What is Flu Mist and is it a good alternative to the injectable flu vaccine?
FluMist is a live flu vaccine that is administered by a nasal spray instead of a shot. It is an acceptable alternative to the flu shot for certain groups of individuals. This vaccine should be encouraged for healthy persons who are aged 5-49 years and are not pregnant, including health-care workers (except those who care for severely immuno-compromised patients in special care units) and persons caring for children under the age of 6 months. Unfortunately, this vaccine also is in short supply.

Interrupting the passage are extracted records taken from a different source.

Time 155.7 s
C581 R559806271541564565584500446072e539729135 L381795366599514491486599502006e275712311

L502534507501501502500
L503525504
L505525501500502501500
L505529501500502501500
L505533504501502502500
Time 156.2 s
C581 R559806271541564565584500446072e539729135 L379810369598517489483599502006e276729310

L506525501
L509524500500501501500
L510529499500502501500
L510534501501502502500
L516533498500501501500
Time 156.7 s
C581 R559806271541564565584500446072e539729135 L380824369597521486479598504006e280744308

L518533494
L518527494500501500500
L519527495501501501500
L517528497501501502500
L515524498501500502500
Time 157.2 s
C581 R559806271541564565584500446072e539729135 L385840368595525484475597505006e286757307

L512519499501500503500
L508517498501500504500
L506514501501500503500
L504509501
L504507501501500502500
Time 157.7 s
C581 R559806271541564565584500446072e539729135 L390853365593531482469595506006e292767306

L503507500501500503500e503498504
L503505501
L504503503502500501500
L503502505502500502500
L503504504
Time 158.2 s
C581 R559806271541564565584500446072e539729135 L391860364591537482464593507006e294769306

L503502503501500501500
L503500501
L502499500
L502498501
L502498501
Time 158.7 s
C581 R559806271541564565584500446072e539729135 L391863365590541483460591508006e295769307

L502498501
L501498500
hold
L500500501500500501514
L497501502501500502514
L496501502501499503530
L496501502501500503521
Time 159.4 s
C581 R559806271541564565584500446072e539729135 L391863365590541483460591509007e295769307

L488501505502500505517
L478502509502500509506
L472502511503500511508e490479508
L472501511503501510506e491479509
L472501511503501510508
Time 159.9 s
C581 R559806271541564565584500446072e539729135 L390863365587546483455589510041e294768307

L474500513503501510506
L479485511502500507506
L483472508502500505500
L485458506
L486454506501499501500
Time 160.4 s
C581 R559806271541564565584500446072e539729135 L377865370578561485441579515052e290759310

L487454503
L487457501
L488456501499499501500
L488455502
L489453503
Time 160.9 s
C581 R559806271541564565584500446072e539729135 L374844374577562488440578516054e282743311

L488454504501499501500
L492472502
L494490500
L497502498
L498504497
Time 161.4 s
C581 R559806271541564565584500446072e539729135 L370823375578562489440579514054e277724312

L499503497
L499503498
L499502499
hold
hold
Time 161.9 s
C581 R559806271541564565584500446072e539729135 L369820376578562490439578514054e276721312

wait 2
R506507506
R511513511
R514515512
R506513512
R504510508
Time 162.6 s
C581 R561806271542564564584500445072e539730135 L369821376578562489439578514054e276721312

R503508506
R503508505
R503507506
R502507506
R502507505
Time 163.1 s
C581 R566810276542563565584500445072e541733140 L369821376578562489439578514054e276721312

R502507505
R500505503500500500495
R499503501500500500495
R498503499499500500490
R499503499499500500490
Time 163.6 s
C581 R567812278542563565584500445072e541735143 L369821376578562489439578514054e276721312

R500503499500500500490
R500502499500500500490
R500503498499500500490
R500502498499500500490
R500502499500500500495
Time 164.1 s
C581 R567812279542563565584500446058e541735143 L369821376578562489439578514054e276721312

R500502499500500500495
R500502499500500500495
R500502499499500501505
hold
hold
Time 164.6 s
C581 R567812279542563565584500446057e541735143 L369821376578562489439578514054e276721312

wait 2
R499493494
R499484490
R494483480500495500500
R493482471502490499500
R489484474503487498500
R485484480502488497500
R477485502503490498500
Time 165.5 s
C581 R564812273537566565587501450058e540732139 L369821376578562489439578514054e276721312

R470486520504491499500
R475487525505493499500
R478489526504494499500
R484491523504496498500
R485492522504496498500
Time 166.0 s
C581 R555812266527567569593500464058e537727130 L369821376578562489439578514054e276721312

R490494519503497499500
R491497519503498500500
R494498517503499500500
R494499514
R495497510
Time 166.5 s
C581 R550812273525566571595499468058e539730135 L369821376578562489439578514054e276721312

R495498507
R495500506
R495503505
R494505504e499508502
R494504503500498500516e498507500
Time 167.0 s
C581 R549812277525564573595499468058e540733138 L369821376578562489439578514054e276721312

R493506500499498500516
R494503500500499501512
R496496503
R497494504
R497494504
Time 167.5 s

In lieu of a flu shot, what precautions can be taken to try to avoid getting the flu?
This is an excellent question. People should not panic due to the lack of flu vaccine. Instead, there are many common-sense actions that we all can take to minimize our likelihood this season from getting the flu. The best way to prevent influenza is to optimize your health and help to stop the spread of bacteria/viruses:

  • To help boost your immune system, get plenty of rest, exercise and eat properly.

  • Stay home from work or school if you experience flu symptoms. Taking it easy could help you feel better sooner and also will slow the spread of disease to others.

  • Cover your mouth and nose with a tissue when you cough or sneeze.

  • If you don't have a tissue, cough or sneeze into your upper sleeve, not your hands.

  • Put your used tissue in the waste basket.

  • Clean your hands after coughing or sneezing by washing with soap and water or clean with alcohol-based hand cleaner.

  • Clean surfaces you touch frequently, such as door knobs, water faucets, refrigerator handles and telephones.

  • If you are starting to have flu symptoms, call your health-care provider. Certain medications can help shorten the duration of the flu if you start taking them within the first 48 hours of experiencing symptoms.